Oh, that's not really a problem: relating results in Euclidean space
to results in Minkowski space is a technical issue that doesn't seem
to pose any real problems. In perturbation theory you do it by
Wick-rotating the propagators; you can't do it quite that way in
nonperturbative calculations, but there is a formalism that allows you
to relate the Euclidean results to physical Green's functions anyway.
I might add: there's nothing unique about lattices in this respect.
Path integrals often look more convenient in Euclidean space (i.e.,
they almost look like they might actuallly converge), and it's quite
common when you're doing formal work to use Euclidean space, or to go
back and forth between Euclidean and Minkowski space without giving
the matter much thought. (In fact, most people who use field theory
for particle physics are doing something equivalent to using Euclidean
space, whether or not they realize it.)
--
Matthew Austern Maybe we can eventually make language a
ma...@physics.berkeley.edu complete impediment to understanding.
Greg Kilcup
gk...@midway.uchicago.edu (Greg Kuperberg) posed a couple
of questions concerning lattice field theory.
At least two people have addressed Greg's concerns about
rotating to Euclidean space. I would just add the points that
(1) quantum field theory is really *defined* in Euclidean space,
and (2) the lattice is really the only regulator we have once we
step outside of perturbation theory. So lattice field theory is
about the only thing on solid ground, and it might be more
appropriate to worry about the status of Minkowski space theories.
Secondly, concerning the original "possibly idle question",
namely "Which lattice?", the answer is: any will do, thank you.

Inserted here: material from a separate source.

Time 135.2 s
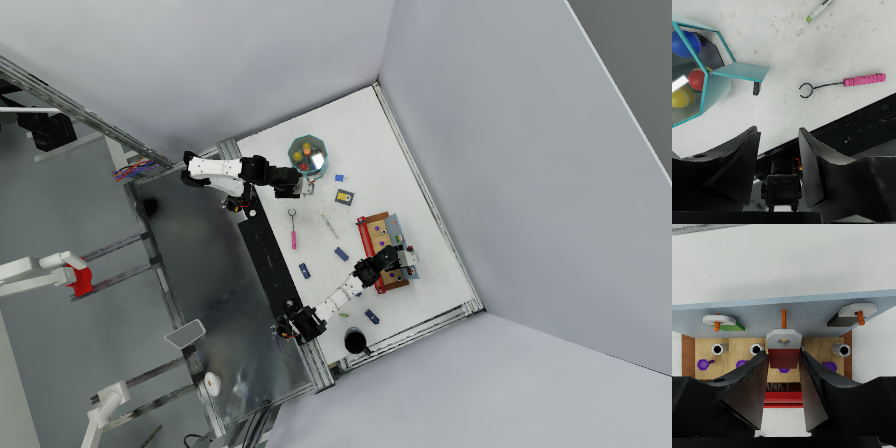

In the end we work in the limit where correlation lengths
diverge and all details of the original lattice structure
are lost. However, since the question was posed, the hypercubical
lattice is used most often just for convenience both in position
space and in momentum space. Some studies have been done using
the lattice Greg labels D_4, though in the physics literature
it is referred to as the lattice generated by the roots of F_4.
Now that you mention it, I don't see why people don't refer to it
as SO(8) as well. I am not aware of anyone using the A_4 or
SU(5) root lattice, and I am not even sure what algebra A_4^*
corresponds to, if any. But again, since the details of our
lattices don't really matter, we generally opt for grids which
fit conveniently in the computer, and whose Fourier transforms
are nice simply shaped objects such as torii.
-- Greg Kilcup